On this topic, the gov’s response to the petition to keep Lead ammunition is quite encouraging. They certainly don’t say they support it – although they don’t mention signing the convention to get rid of it either. It’s good that we keep up the pressure.
Looking forward to Andrew Gilruth’s and Tim Bonner’s rebuttals. Will Mr. Bonner produce another GIF to illustrate how to remove lead from game, once all the lead shot has been removed?
I also await the cherry pickers response, I,m starting to think the PBweek stands for plebweek
See also Adrian Blackmore’s selective reporting and forms of words in the weekend’s Yorkshire Post. Blackmore signs himself as the Director of Shooting at the Countryside Alliance – you know, that organisation which purports 🙁 to represent all rural folk 😉
No surprise that he / YP are deafeningly silent on the issue of missing Hen Harriers on the grouse moors he waxes so lyrically about.
It would have been nice to have said that one would expect better from a broadsheet like the YP then again without balance or information from the other side in an case then they risk their reputation?
90% of £52m of private investment (so possibly £46.8m) he asserts goes into the economy, so how much do collectively the estate/landowners receive by way of public welfare payments? No mention of the issue with water quality etc. or associated cost to utility companies displays utter contempt to a readership they are trying to manipulate?
Any agnostic with an iota of knowledge (never mind someone having read Inglorious, Monbiot et. al.) might be forgiven for thinking the CA as uninformed possibly poorly educated bumpkins?
http://www.yorkshirepost.co.uk/news/opinion/adrian-blackmore-time-to-dispel-false-claims-over-grouse-shooting-and-floods-1-7691536#comments-area
It’s a fairly damming indictment. I wonder what the gov vet labs, who are supposed to inspect these things would make of the results?

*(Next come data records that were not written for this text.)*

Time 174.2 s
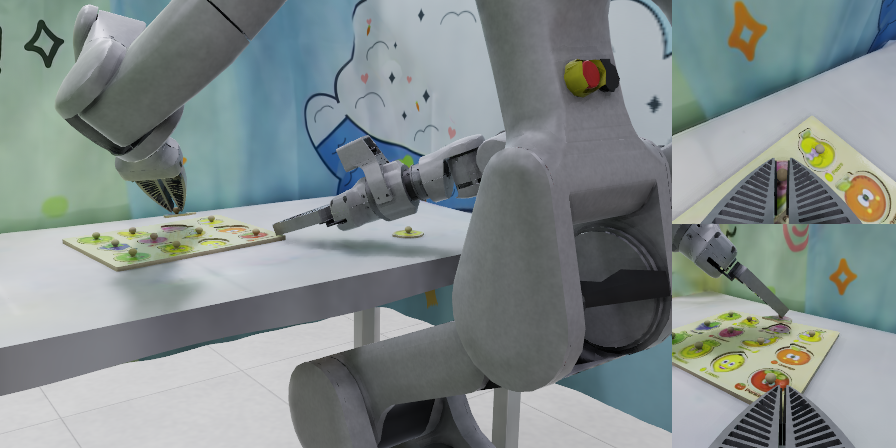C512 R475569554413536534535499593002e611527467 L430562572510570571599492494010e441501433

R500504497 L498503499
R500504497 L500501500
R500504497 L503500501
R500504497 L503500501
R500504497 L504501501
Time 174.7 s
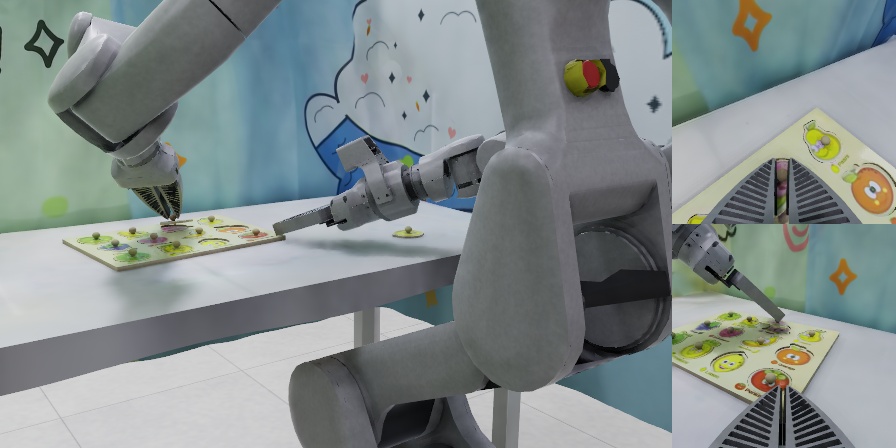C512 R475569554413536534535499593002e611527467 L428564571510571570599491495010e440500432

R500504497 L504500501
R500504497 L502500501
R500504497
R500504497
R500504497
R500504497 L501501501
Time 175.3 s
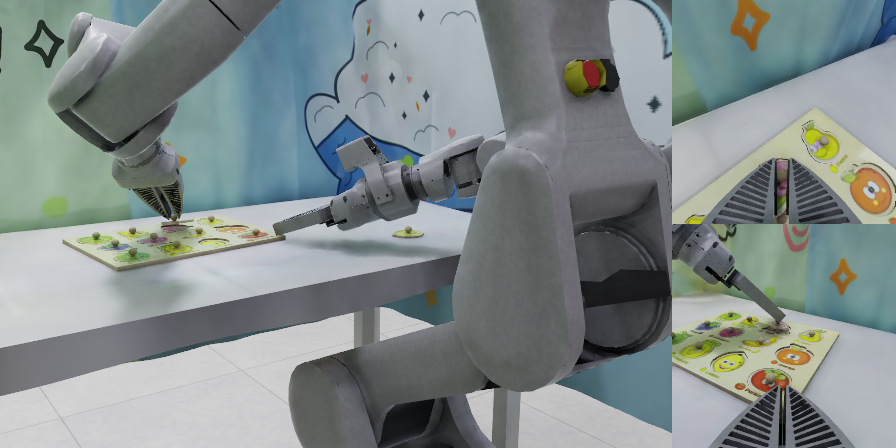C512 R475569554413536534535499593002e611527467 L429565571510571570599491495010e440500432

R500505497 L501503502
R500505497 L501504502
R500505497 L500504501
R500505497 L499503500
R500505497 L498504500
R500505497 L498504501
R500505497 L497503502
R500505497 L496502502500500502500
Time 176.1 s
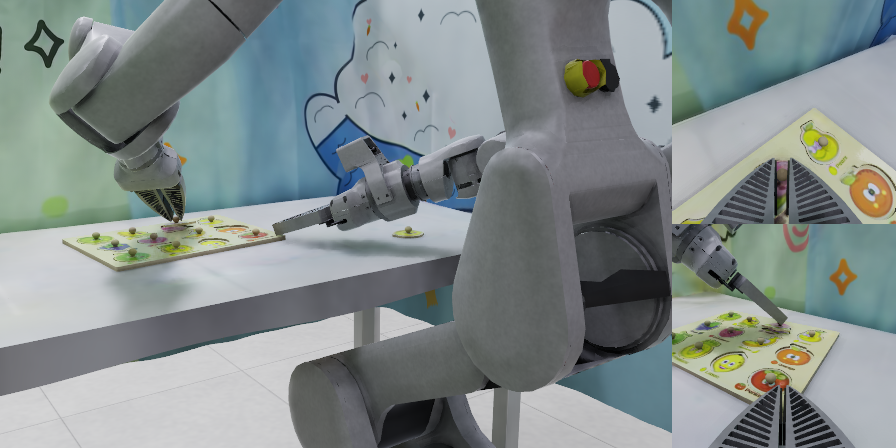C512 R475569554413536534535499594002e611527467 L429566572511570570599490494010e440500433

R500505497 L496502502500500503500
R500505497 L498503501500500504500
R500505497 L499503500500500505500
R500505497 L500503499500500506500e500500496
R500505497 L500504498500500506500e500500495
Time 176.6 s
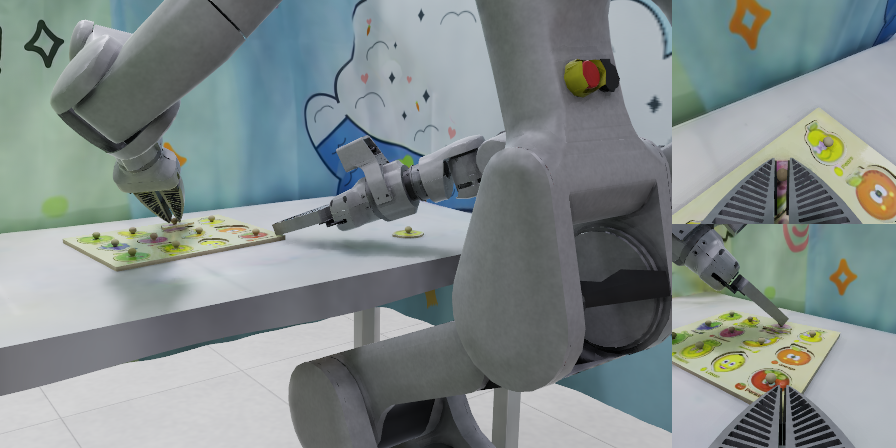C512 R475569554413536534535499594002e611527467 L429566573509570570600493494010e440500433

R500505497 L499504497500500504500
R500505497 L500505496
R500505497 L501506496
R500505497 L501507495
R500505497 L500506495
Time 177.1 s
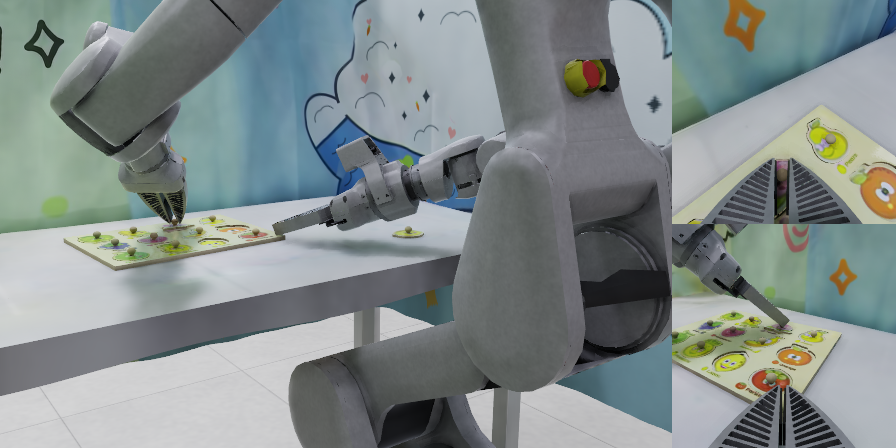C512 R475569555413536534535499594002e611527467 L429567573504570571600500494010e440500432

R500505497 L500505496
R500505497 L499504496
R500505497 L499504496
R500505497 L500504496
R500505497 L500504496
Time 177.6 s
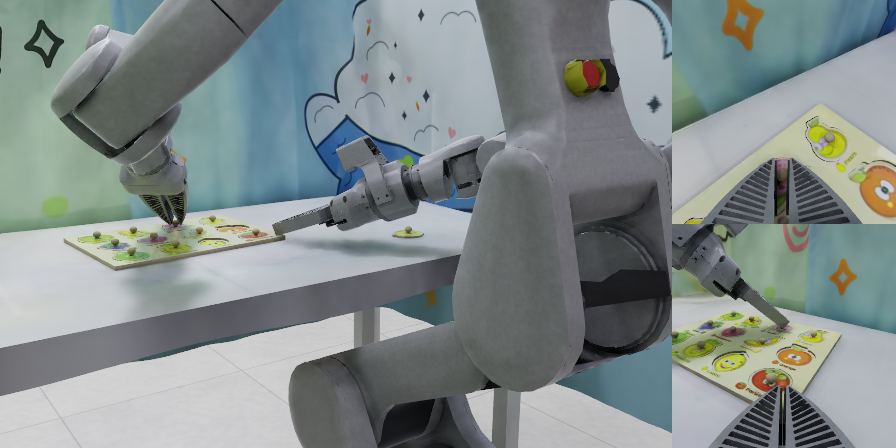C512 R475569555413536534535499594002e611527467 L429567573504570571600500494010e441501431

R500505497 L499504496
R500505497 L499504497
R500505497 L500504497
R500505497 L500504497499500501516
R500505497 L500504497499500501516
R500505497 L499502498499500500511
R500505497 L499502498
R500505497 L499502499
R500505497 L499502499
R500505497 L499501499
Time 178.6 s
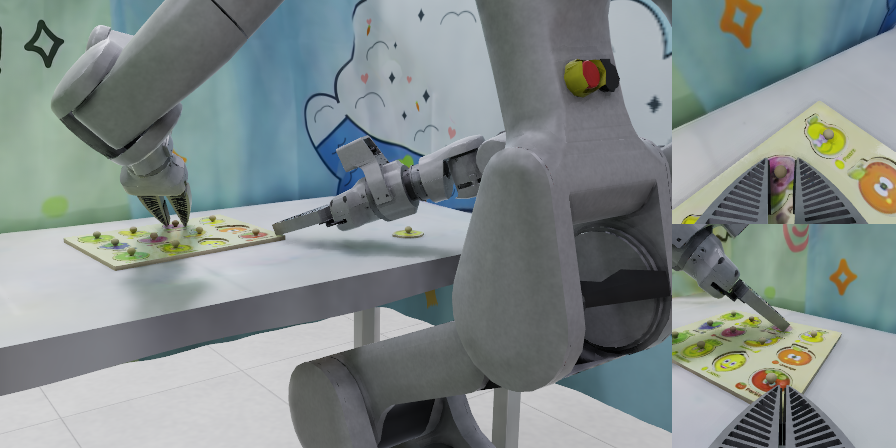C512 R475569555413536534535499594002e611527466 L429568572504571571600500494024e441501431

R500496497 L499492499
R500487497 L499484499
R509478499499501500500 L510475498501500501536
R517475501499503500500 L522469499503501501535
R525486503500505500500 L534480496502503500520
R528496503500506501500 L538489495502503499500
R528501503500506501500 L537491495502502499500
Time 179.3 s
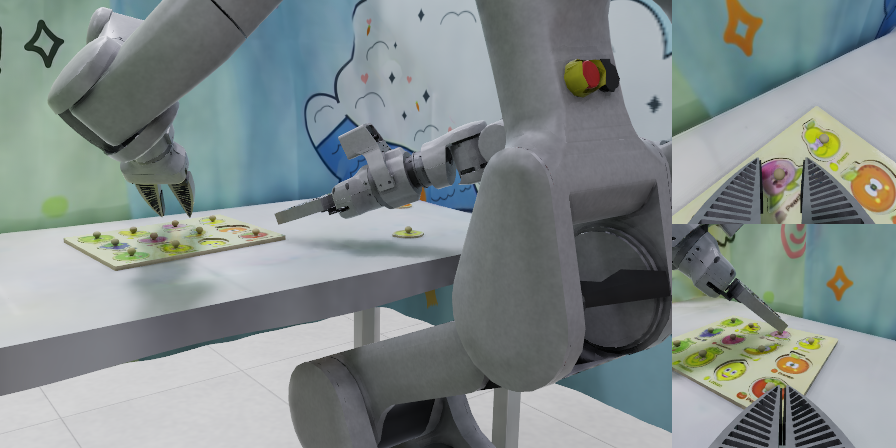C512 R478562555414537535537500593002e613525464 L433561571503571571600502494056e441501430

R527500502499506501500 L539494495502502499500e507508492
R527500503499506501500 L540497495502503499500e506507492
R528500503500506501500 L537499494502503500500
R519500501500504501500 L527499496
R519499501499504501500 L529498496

It would also be interesting to see the same work done to investigate biological pathogens. The basic hygiene of game handling is very distant from the normal food pathways..
Yes, with the illegal advise given by GWCT to the grouse moor owners (exposed on this blog) i would be very surprised if the grouse lobby adhere to the 28 day rule for exposure to veterinary drugs. If so it would be about the only rule they do obey.
You should measure lead x-rays. So much easier.